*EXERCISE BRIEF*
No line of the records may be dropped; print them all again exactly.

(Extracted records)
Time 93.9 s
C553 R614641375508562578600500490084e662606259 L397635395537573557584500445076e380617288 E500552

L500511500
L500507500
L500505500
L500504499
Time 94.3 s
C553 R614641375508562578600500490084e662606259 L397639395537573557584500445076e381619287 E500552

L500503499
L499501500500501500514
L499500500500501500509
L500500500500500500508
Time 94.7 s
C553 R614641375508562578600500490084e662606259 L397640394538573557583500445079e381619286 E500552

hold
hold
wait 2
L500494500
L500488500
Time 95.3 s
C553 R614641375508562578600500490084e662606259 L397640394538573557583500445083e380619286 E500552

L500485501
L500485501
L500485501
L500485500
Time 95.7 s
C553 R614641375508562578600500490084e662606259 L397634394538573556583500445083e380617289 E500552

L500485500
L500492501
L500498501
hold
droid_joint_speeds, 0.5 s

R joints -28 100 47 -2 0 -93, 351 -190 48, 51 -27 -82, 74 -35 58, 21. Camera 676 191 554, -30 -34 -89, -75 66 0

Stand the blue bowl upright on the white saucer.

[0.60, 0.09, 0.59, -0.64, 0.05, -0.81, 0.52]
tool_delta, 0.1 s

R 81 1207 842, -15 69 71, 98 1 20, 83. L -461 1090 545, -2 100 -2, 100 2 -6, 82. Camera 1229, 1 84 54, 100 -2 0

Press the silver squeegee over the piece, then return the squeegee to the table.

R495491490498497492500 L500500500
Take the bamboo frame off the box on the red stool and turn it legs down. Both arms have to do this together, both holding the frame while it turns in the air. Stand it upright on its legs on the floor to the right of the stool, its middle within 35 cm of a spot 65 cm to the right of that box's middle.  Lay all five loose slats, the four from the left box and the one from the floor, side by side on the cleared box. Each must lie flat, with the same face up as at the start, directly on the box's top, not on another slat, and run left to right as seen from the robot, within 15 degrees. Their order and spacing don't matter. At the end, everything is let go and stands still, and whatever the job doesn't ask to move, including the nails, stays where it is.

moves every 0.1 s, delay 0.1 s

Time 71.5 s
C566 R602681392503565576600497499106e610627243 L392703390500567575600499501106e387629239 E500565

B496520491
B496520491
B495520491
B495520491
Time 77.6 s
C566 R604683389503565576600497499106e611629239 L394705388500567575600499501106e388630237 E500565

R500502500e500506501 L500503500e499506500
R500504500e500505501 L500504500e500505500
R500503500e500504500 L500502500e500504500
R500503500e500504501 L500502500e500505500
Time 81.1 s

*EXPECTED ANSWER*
Time 93.9 s
C553 R614641375508562578600500490084e662606259 L397635395537573557584500445076e380617288 E500552

L500511500
L500507500
L500505500
L500504499
Time 94.3 s
C553 R614641375508562578600500490084e662606259 L397639395537573557584500445076e381619287 E500552

L500503499
L499501500500501500514
L499500500500501500509
L500500500500500500508
Time 94.7 s
C553 R614641375508562578600500490084e662606259 L397640394538573557583500445079e381619286 E500552

hold
hold
wait 2
L500494500
L500488500
Time 95.3 s
C553 R614641375508562578600500490084e662606259 L397640394538573557583500445083e380619286 E500552

L500485501
L500485501
L500485501
L500485500
Time 95.7 s
C553 R614641375508562578600500490084e662606259 L397634394538573556583500445083e380617289 E500552

L500485500
L500492501
L500498501
hold
droid_joint_speeds, 0.5 s

R joints -28 100 47 -2 0 -93, 351 -190 48, 51 -27 -82, 74 -35 58, 21. Camera 676 191 554, -30 -34 -89, -75 66 0

Stand the blue bowl upright on the white saucer.

[0.60, 0.09, 0.59, -0.64, 0.05, -0.81, 0.52]
tool_delta, 0.1 s

R 81 1207 842, -15 69 71, 98 1 20, 83. L -461 1090 545, -2 100 -2, 100 2 -6, 82. Camera 1229, 1 84 54, 100 -2 0

Press the silver squeegee over the piece, then return the squeegee to the table.

R495491490498497492500 L500500500
Take the bamboo frame off the box on the red stool and turn it legs down. Both arms have to do this together, both holding the frame while it turns in the air. Stand it upright on its legs on the floor to the right of the stool, its middle within 35 cm of a spot 65 cm to the right of that box's middle.  Lay all five loose slats, the four from the left box and the one from the floor, side by side on the cleared box. Each must lie flat, with the same face up as at the start, directly on the box's top, not on another slat, and run left to right as seen from the robot, within 15 degrees. Their order and spacing don't matter. At the end, everything is let go and stands still, and whatever the job doesn't ask to move, including the nails, stays where it is.

moves every 0.1 s, delay 0.1 s

Time 71.5 s
C566 R602681392503565576600497499106e610627243 L392703390500567575600499501106e387629239 E500565

B496520491
B496520491
B495520491
B495520491
Time 77.6 s
C566 R604683389503565576600497499106e611629239 L394705388500567575600499501106e388630237 E500565

R500502500e500506501 L500503500e499506500
R500504500e500505501 L500504500e500505500
R500503500e500504500 L500502500e500504500
R500503500e500504501 L500502500e500505500
Time 81.1 s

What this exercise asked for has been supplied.